I pulled my hand away from his arm and placed it on the perfect skin of his cheek. “David, I saw your chest. At least some of it. They’re everywhere. If you don’t want me to touch them, I’ll understand. But I’m telling you as your wife, I think you should reconsider.” He swallowed, and slowly, the sorrow in his face shifted, sloughing away some of his pain until I saw young David again. Not young, as he’d been when we’d first met, but young as I’d first seen him a month ago, striding toward me in the oak tree, dashing and handsome with curiosity and wonder in his eyes.

I cradled his hand once again and lowered my head to the crook of his bare arm until my mouth hovered over that first scar. I looked up at him through my lashes, and after three long, slow breaths, he nodded. I pressed my lips to the spot, and in my hopeful, pathetic way, I prayed my touch might heal a part of him.
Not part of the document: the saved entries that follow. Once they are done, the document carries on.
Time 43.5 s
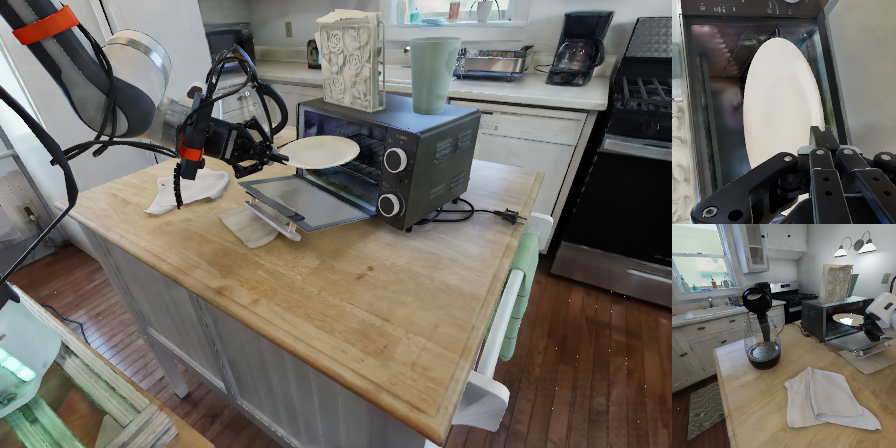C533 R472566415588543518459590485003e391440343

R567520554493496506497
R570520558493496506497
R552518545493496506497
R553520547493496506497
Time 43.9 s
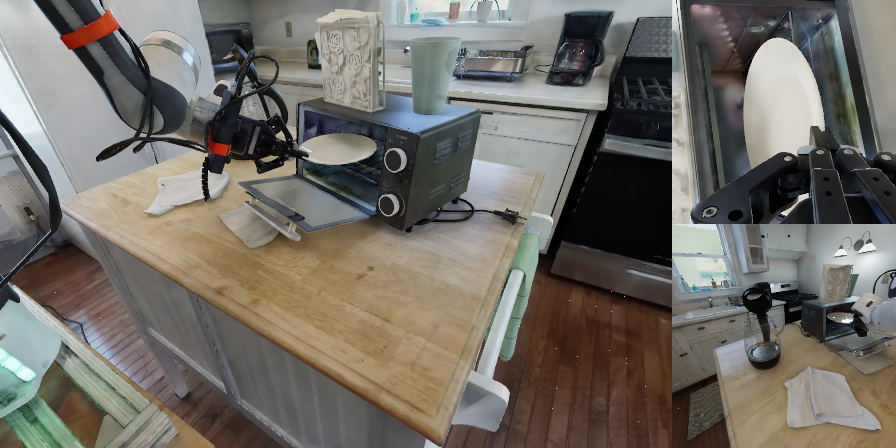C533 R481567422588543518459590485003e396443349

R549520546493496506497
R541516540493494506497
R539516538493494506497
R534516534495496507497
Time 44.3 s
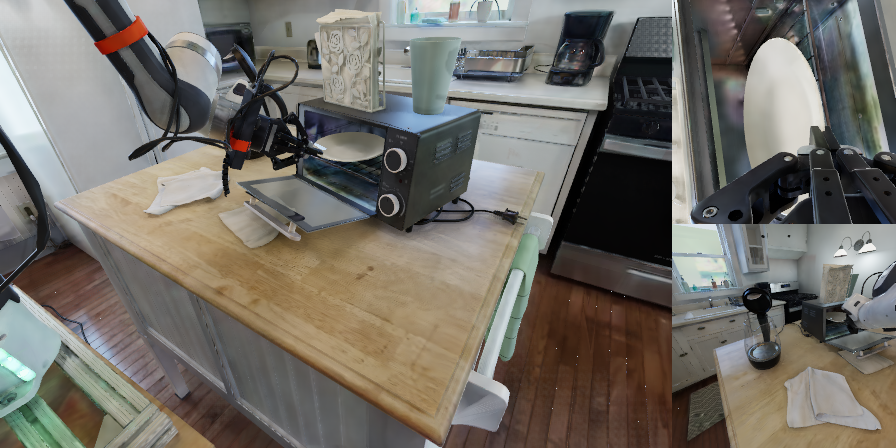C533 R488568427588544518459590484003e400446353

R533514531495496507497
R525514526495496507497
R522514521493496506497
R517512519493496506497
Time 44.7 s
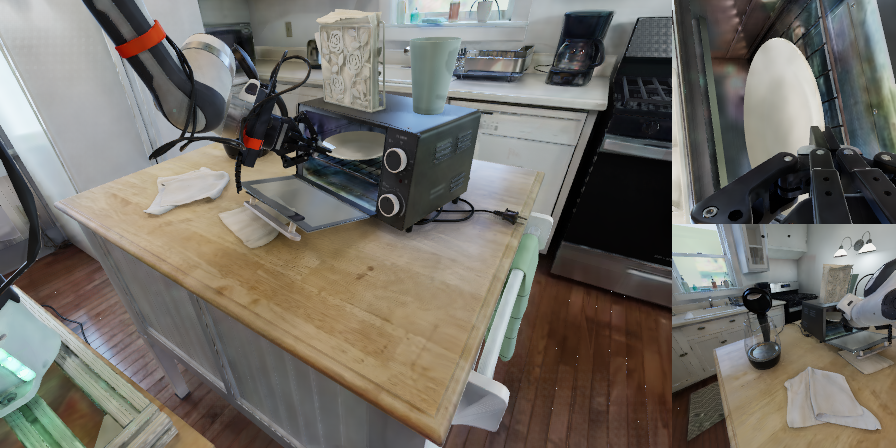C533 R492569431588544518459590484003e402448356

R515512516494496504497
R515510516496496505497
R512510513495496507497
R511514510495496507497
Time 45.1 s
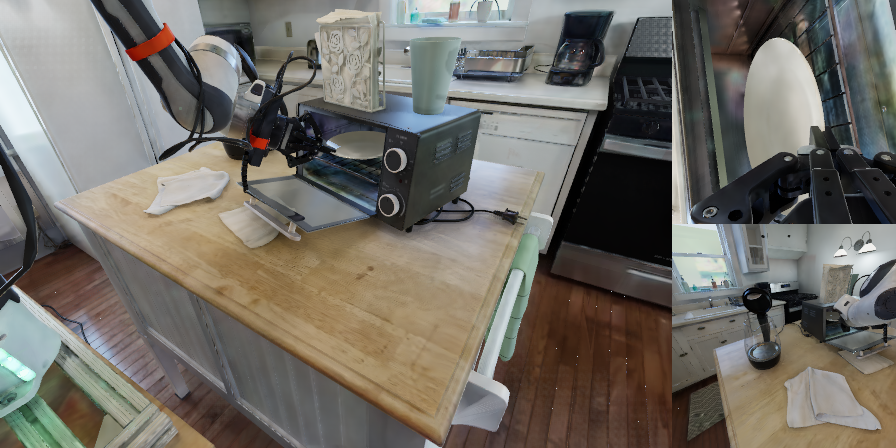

At first, every muscle in his arm was tight, but after a moment, the tightness softened. With a slow, steadying breath, he placed a hand on my cheek, then dropped it and lifted his sleeve as high as it would go, letting me into a part of his world he’d shown no one else.

There were three more marks on his inner arm, and when I turned to inspect the outside, I found several more. Some were so faint I could barely make them out, and others left recesses in their wake.

“Oh, David.” I couldn’t help the strangled use of his name at the sight of them.